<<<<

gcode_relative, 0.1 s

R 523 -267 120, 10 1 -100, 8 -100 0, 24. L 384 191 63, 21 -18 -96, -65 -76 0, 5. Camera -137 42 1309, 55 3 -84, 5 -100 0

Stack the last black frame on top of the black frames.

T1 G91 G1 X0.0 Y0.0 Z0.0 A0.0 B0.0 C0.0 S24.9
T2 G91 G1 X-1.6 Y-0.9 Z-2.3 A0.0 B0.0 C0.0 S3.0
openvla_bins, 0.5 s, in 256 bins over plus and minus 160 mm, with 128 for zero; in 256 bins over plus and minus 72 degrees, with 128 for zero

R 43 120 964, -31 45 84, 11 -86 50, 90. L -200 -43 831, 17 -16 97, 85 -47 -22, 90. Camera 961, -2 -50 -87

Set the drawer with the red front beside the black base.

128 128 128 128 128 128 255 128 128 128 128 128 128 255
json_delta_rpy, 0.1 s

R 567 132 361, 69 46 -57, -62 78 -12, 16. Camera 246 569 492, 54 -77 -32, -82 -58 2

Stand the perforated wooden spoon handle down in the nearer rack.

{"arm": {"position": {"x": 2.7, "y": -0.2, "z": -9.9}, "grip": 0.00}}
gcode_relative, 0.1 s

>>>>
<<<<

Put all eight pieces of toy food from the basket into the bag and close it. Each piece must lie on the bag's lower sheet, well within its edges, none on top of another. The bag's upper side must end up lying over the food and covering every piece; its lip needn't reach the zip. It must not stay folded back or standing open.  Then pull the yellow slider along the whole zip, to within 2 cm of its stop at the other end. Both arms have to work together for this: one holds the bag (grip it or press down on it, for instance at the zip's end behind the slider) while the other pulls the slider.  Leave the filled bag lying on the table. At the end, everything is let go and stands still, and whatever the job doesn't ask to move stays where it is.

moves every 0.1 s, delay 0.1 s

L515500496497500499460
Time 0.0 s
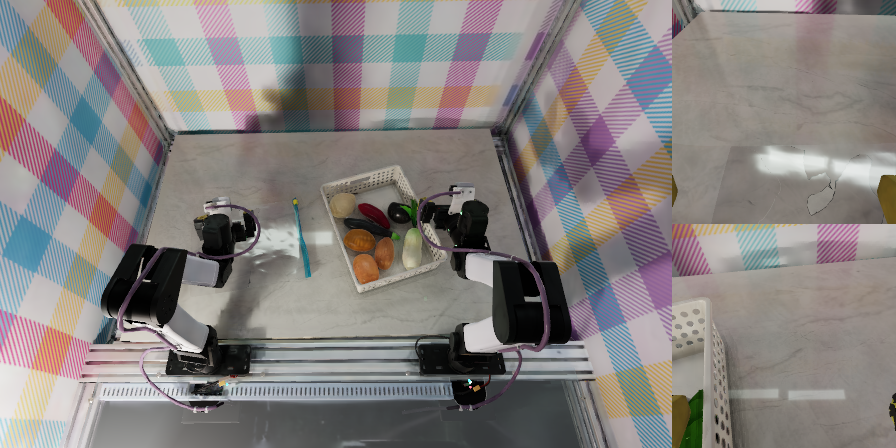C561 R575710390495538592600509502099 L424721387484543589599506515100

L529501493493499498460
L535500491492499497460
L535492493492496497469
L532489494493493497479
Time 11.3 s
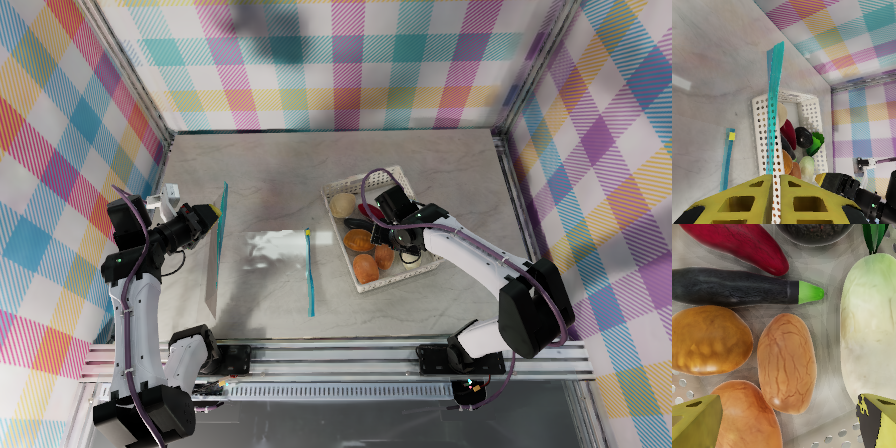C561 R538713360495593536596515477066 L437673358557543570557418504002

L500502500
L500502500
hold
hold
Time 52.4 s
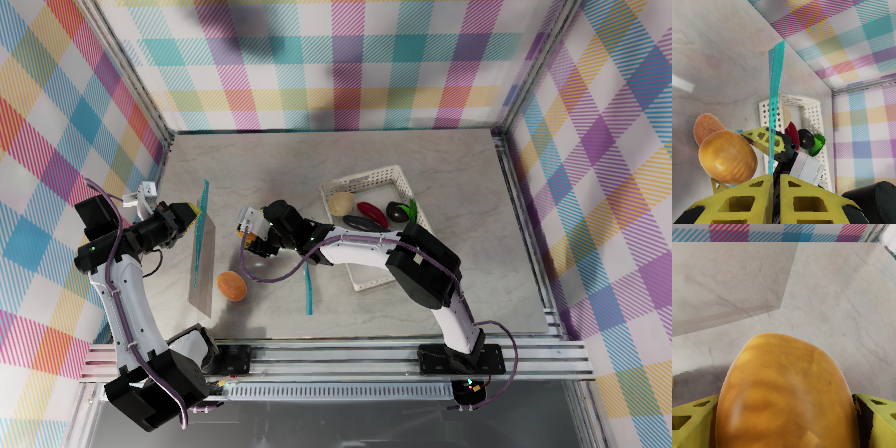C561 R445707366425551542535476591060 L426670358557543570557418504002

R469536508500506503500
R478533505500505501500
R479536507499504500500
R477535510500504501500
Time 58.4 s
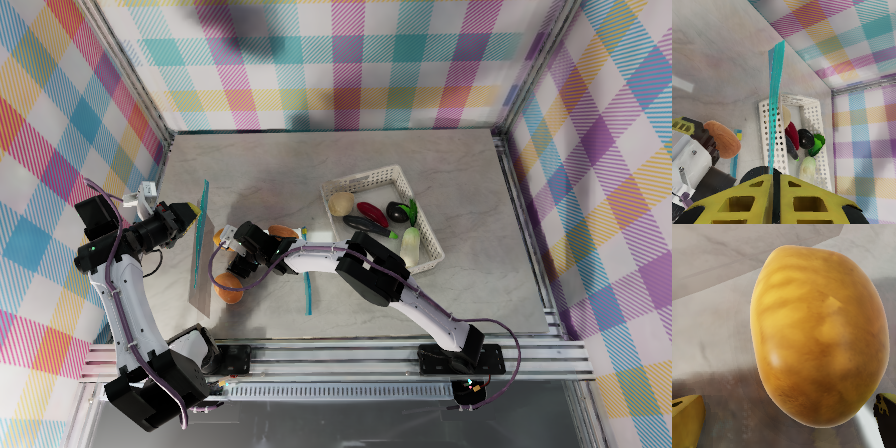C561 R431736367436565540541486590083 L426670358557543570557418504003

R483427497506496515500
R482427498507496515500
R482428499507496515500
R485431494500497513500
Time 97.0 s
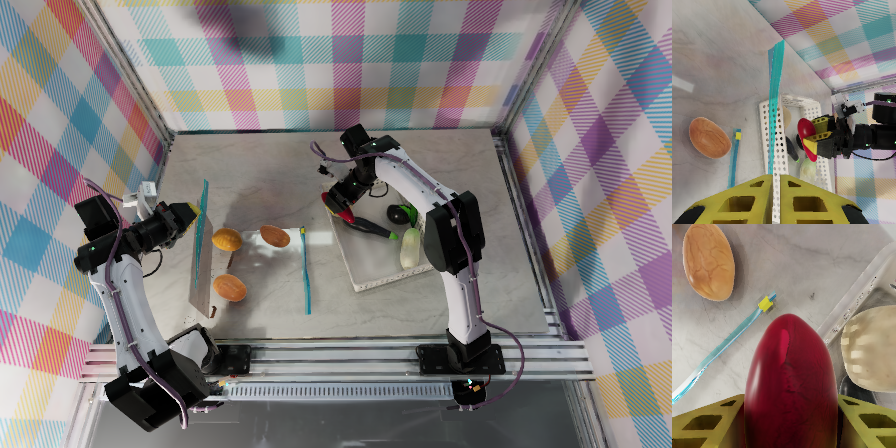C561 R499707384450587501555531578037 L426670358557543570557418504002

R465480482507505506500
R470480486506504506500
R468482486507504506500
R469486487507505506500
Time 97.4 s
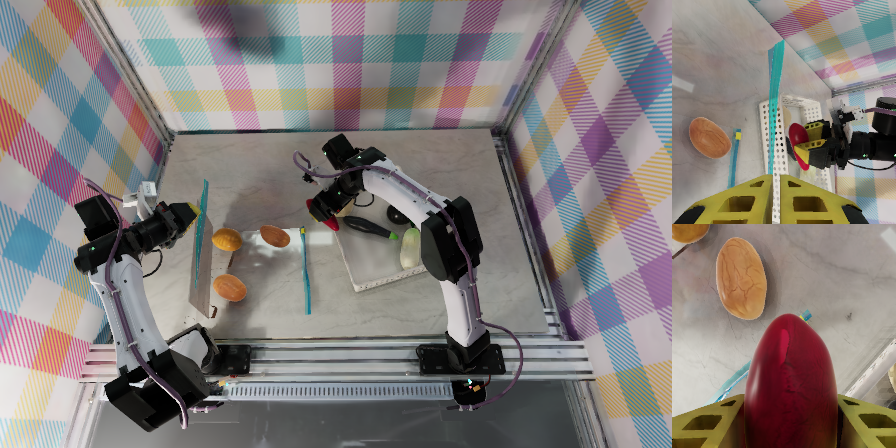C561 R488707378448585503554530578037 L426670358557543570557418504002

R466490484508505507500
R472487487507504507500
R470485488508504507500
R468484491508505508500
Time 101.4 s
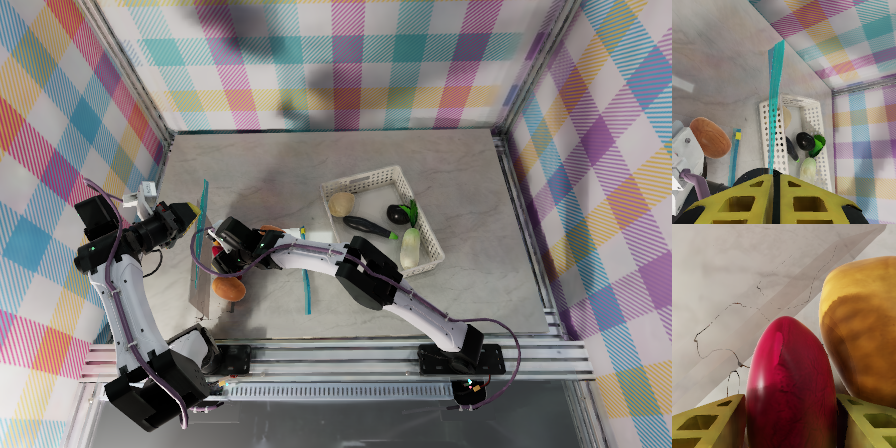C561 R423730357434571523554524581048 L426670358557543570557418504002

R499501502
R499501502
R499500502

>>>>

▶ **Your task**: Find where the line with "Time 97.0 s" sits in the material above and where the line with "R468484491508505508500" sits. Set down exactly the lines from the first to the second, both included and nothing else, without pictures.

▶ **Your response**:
Time 97.0 s
C561 R499707384450587501555531578037 L426670358557543570557418504002

R465480482507505506500
R470480486506504506500
R468482486507504506500
R469486487507505506500
Time 97.4 s
C561 R488707378448585503554530578037 L426670358557543570557418504002

R466490484508505507500
R472487487507504507500
R470485488508504507500
R468484491508505508500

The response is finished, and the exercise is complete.